Past policies in the Philippines have not favored investments and job creation that would have allowed us to participate with our neighbors in an export led growth and addressed the problem of joblessness and poverty. Unfavorable policies include national law that deters foreign investment, underinvestment in essential infrastructure.

Likewise, agricultural productivity has suffered from an inward looking bias — a failed land reform program that favored inclusive poverty over efficiency needed for modern agriculture. An anti-poor food security policy defined as self-sufficiency in rice at exorbitant cost, rather than affordability of food, and focus on crops where we can have global competitiveness. A high population growth rate is an additional factor.

With poor and recently deteriorating scores in ease of doing business in the Philippines, government’s efforts need to focus on making us globally competitive — more globalization, not less. A market friendly investment environment — e.g. investments in infra, liberalizing rules for FDI’s — will foster more jobs for the unemployed. Coupled with more expenditure for social programs in health, primary education and conditional cash transfers, these policies will help the poorest.

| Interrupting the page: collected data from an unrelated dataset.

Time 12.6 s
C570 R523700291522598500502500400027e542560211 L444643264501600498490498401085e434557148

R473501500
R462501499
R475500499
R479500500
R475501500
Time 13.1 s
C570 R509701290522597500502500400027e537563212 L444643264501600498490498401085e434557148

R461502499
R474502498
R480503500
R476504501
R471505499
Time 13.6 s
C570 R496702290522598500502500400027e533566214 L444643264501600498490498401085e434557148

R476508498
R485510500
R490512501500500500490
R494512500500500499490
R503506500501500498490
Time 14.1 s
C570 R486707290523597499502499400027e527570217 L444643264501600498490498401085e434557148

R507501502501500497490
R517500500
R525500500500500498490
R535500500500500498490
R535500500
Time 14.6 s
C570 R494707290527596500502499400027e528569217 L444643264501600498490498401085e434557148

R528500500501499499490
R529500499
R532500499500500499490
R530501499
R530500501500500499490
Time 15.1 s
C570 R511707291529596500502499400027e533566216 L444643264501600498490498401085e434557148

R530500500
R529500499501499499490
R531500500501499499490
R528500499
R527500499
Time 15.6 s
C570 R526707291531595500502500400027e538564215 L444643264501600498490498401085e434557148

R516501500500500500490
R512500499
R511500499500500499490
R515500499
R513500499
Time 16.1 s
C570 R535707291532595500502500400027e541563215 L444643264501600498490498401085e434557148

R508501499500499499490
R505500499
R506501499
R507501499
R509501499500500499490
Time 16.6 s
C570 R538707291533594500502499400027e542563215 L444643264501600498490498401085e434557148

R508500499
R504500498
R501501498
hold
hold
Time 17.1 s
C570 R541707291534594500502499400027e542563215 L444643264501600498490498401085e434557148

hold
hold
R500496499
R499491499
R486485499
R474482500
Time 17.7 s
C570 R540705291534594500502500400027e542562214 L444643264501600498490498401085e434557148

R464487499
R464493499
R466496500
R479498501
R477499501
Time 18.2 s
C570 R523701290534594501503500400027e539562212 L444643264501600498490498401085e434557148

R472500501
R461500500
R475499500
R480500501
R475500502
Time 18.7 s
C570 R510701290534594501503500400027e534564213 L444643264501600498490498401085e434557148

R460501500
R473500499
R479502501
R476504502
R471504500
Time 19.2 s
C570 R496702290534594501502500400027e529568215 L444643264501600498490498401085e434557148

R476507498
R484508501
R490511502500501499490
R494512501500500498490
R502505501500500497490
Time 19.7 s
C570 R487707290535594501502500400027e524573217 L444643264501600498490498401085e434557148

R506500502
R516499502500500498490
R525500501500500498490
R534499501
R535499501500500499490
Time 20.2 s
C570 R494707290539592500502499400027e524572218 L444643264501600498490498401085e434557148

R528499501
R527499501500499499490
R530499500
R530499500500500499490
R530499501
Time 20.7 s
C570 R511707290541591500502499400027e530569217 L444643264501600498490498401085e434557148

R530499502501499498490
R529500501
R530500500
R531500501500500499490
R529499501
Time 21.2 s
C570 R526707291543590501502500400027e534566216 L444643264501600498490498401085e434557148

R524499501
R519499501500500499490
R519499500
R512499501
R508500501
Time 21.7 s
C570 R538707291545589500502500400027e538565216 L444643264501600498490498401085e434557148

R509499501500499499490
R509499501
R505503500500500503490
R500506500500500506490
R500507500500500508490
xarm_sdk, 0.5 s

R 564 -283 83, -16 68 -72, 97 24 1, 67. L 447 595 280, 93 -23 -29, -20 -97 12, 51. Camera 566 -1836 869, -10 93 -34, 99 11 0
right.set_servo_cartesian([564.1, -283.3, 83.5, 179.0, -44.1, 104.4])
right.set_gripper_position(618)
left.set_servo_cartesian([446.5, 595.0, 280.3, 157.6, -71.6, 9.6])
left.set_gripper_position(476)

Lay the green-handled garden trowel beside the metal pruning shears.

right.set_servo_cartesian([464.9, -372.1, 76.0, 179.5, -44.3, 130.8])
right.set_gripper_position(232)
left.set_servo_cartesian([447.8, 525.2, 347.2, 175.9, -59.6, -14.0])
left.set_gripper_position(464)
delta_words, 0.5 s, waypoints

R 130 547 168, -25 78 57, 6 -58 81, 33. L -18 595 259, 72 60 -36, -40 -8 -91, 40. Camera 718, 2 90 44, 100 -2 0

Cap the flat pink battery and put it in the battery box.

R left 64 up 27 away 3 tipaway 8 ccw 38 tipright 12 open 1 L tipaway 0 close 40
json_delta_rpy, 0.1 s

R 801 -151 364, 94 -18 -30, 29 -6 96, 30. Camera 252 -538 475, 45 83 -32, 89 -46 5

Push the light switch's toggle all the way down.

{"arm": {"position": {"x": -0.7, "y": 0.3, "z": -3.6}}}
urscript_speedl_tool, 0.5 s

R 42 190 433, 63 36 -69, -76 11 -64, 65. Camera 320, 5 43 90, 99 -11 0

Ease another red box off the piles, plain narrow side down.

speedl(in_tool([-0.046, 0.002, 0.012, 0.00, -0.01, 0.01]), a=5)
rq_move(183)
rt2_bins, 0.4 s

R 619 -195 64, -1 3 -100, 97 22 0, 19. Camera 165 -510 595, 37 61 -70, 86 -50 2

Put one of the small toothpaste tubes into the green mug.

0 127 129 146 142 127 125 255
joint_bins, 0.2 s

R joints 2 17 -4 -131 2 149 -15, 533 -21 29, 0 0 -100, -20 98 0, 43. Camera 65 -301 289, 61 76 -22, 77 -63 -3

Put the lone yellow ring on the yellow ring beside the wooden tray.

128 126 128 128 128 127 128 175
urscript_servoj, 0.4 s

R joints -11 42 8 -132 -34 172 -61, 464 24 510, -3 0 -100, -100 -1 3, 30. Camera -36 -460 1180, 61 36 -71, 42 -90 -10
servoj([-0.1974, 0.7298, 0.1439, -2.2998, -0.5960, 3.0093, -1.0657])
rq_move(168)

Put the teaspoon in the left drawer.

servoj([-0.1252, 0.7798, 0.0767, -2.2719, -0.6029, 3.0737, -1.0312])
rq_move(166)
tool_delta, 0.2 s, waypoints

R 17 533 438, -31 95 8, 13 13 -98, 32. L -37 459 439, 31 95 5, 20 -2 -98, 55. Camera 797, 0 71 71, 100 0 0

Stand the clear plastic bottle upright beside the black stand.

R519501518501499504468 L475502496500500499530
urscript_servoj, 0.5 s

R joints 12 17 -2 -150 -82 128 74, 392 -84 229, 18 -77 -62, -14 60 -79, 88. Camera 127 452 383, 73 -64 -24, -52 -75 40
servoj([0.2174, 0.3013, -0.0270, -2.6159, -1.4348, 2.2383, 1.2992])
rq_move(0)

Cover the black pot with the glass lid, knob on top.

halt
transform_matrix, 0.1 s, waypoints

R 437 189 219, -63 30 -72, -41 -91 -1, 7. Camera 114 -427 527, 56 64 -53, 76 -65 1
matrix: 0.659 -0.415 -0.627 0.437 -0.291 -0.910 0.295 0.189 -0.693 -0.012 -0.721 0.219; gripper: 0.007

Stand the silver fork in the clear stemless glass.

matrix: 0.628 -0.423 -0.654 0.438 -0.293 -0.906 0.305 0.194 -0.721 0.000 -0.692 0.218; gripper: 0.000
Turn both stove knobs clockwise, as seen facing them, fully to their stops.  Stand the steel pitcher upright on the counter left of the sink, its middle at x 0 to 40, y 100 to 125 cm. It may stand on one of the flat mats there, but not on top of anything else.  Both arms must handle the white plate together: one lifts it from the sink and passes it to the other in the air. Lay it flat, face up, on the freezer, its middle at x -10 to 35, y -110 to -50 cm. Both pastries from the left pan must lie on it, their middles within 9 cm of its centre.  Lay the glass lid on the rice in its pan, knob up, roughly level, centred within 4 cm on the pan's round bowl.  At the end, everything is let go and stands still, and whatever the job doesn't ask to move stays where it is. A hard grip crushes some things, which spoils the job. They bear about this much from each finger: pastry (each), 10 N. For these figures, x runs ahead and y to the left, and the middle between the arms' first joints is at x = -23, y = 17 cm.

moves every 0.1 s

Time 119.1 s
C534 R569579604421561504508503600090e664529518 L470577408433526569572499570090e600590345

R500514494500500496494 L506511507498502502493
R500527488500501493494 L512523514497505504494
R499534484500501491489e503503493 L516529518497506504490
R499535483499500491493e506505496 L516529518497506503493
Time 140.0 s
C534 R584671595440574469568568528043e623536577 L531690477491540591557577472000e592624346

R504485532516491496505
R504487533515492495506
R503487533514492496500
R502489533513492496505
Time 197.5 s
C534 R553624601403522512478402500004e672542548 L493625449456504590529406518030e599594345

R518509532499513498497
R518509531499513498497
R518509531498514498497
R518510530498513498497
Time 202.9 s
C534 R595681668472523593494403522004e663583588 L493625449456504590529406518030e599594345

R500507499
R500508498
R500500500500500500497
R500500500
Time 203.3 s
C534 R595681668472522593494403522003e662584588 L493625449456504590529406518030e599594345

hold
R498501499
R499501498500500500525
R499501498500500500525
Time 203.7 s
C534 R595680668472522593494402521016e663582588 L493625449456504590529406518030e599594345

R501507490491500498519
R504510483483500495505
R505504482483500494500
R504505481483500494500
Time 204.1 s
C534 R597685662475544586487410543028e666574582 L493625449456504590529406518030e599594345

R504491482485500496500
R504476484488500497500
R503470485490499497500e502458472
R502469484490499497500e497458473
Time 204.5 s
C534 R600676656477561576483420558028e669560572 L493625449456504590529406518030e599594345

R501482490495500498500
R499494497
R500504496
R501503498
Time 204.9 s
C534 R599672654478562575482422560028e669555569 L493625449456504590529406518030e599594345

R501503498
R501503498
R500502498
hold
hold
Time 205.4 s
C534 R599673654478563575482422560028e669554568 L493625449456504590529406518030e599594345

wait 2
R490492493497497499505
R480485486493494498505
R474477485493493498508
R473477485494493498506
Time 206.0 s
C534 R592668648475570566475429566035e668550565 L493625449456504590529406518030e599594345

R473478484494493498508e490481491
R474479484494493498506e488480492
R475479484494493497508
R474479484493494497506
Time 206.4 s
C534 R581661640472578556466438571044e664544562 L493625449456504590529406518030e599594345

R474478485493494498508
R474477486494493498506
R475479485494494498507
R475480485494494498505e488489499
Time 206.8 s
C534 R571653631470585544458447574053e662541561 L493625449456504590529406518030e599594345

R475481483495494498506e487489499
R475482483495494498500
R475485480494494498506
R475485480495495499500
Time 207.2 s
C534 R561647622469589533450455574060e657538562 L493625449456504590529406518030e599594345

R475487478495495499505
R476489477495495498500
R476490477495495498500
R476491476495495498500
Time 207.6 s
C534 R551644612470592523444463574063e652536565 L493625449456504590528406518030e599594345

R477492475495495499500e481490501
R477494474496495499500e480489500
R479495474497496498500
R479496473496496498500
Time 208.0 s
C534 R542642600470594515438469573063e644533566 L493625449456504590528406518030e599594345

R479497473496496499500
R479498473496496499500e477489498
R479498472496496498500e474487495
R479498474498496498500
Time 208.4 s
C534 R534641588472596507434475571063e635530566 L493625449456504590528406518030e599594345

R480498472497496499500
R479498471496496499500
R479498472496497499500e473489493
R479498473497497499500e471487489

This is well recognized in the ten point agenda of this administration, and elaborated in the latest NEDA Philippine Development Plan. TRAIN is essential for this. Our Foundation for Economic Freedom urges Congress to approve the DoF sponsored bill with the minimum of dilution. (See FEF statement “FEF Appeals to Senate to Preserve the Revenue Goals for TRAIN.” To read the statement, please visit the link or use a smartphone to scan the QR code.)

Let us persevere in achieving the goals of these economic programs under a democratic setting. And pay no heed to calls for quick fixes under a revolutionary government. Such siren songs are at best, distracting.


Romeo L. Bernardo is a Trustee of the Institute for Development and Econometric Analysis and Vice Chair of the Foundation for Economic Freedom. He was Finance Undersecretary during the Corazon Aquino and Fidel Ramos administrations.